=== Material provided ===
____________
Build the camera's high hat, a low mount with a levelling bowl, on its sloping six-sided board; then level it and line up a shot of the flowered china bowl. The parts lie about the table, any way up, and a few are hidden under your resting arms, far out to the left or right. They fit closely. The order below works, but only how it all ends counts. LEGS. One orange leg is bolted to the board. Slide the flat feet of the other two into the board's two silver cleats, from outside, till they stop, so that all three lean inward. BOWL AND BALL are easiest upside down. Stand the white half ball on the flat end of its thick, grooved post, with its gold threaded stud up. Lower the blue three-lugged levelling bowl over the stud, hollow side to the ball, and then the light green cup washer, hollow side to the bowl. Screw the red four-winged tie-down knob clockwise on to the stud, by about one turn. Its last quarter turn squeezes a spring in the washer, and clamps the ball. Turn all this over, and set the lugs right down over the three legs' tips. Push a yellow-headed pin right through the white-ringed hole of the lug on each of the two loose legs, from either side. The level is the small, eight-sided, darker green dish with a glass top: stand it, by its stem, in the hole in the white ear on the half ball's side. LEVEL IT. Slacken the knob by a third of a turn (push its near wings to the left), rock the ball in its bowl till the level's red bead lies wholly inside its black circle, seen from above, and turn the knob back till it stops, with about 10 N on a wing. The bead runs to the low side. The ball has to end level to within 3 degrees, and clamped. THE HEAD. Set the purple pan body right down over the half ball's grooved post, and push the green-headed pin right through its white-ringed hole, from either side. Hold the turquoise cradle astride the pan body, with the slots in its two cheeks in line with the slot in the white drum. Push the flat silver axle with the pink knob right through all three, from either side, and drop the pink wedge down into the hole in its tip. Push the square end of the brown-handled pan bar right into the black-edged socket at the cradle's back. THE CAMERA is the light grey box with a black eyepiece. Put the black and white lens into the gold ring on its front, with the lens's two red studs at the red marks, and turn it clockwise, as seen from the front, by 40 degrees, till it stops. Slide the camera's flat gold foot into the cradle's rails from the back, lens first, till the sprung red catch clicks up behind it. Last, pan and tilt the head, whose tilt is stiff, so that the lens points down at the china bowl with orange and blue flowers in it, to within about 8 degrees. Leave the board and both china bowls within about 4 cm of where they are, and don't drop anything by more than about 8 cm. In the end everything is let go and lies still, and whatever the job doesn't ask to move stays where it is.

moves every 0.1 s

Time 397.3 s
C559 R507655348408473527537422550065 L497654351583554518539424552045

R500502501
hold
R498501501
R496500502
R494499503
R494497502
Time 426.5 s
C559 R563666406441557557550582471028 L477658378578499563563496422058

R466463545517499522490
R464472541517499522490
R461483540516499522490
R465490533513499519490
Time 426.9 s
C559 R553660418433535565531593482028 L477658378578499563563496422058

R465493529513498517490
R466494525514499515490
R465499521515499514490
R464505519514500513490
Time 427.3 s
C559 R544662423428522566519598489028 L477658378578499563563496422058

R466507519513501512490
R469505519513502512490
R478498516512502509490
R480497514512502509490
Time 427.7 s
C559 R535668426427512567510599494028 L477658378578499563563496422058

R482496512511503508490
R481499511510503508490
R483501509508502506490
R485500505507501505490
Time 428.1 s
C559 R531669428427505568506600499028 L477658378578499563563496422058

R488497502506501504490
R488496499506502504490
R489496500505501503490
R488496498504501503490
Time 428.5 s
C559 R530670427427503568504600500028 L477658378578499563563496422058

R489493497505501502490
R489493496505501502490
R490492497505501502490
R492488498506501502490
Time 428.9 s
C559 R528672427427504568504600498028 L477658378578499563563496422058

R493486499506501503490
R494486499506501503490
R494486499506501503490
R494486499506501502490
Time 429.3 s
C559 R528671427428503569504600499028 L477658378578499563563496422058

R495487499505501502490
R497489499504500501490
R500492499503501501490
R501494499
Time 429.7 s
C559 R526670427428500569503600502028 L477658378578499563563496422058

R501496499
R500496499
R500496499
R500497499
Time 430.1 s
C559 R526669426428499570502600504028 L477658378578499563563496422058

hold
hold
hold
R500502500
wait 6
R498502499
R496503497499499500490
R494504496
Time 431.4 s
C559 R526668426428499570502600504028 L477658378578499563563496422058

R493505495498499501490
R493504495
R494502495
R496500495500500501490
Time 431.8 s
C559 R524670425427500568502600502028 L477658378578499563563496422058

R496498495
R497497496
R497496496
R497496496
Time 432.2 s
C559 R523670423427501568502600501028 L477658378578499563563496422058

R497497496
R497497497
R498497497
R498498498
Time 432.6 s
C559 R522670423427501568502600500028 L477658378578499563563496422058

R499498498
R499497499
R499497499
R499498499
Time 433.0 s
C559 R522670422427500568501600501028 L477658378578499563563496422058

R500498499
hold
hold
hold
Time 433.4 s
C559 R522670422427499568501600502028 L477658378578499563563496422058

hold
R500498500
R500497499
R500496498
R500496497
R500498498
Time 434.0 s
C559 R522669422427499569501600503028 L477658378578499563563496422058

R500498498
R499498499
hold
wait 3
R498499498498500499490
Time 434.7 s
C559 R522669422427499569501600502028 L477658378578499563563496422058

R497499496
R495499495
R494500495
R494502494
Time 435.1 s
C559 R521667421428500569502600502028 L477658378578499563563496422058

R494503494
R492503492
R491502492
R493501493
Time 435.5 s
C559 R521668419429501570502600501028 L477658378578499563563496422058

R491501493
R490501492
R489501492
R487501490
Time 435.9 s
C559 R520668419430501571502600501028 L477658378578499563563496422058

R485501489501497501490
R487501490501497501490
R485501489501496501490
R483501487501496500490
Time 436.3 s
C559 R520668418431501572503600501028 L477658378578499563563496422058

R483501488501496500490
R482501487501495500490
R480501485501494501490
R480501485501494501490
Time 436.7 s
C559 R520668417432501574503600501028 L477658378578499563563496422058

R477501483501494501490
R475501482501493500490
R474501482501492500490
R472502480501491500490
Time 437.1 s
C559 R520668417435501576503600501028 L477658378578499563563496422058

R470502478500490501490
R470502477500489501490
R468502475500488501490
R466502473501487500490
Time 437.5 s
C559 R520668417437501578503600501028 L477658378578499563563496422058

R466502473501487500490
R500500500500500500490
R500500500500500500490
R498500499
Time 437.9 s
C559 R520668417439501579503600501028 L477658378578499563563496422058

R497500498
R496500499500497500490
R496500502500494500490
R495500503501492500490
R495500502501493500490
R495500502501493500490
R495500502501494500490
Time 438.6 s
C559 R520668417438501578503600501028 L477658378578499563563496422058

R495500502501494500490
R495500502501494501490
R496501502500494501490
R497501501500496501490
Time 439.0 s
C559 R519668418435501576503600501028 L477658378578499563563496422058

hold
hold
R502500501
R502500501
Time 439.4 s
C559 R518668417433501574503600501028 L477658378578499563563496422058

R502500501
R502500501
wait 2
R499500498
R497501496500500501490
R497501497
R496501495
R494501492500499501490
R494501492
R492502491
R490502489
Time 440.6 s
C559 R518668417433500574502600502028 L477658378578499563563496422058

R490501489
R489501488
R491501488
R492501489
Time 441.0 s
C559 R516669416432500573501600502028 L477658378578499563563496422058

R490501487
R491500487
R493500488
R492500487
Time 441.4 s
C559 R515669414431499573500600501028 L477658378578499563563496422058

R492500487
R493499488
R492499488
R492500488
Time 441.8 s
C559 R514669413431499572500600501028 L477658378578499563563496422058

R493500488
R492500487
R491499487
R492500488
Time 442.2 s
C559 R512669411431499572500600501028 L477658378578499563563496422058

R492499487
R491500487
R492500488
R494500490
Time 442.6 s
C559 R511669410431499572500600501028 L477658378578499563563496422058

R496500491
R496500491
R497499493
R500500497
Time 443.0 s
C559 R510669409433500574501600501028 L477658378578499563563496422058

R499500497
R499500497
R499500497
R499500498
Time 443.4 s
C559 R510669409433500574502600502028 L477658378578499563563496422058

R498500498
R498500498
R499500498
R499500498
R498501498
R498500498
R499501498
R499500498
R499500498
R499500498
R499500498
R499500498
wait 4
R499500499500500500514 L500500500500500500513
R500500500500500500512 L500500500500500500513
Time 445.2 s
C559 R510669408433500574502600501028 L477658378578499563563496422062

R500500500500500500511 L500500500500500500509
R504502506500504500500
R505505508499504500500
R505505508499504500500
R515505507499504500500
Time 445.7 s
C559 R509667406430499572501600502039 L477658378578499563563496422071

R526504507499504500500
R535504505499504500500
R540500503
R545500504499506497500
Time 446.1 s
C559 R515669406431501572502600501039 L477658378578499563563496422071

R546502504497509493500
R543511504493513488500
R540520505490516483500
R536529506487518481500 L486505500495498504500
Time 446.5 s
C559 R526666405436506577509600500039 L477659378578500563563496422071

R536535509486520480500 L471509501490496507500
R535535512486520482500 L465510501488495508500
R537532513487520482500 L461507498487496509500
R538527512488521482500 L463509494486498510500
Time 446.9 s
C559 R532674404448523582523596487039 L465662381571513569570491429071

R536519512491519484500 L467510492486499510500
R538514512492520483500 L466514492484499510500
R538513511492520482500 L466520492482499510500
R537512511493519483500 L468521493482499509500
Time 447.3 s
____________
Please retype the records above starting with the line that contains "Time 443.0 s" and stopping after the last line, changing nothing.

Time 443.0 s
C559 R510669409433500574501600501028 L477658378578499563563496422058

R499500497
R499500497
R499500497
R499500498
Time 443.4 s
C559 R510669409433500574502600502028 L477658378578499563563496422058

R498500498
R498500498
R499500498
R499500498
R498501498
R498500498
R499501498
R499500498
R499500498
R499500498
R499500498
R499500498
wait 4
R499500499500500500514 L500500500500500500513
R500500500500500500512 L500500500500500500513
Time 445.2 s
C559 R510669408433500574502600501028 L477658378578499563563496422062

R500500500500500500511 L500500500500500500509
R504502506500504500500
R505505508499504500500
R505505508499504500500
R515505507499504500500
Time 445.7 s
C559 R509667406430499572501600502039 L477658378578499563563496422071

R526504507499504500500
R535504505499504500500
R540500503
R545500504499506497500
Time 446.1 s
C559 R515669406431501572502600501039 L477658378578499563563496422071

R546502504497509493500
R543511504493513488500
R540520505490516483500
R536529506487518481500 L486505500495498504500
Time 446.5 s
C559 R526666405436506577509600500039 L477659378578500563563496422071

R536535509486520480500 L471509501490496507500
R535535512486520482500 L465510501488495508500
R537532513487520482500 L461507498487496509500
R538527512488521482500 L463509494486498510500
Time 446.9 s
C559 R532674404448523582523596487039 L465662381571513569570491429071

R536519512491519484500 L467510492486499510500
R538514512492520483500 L466514492484499510500
R538513511492520482500 L466520492482499510500
R537512511493519483500 L468521493482499509500
Time 447.3 s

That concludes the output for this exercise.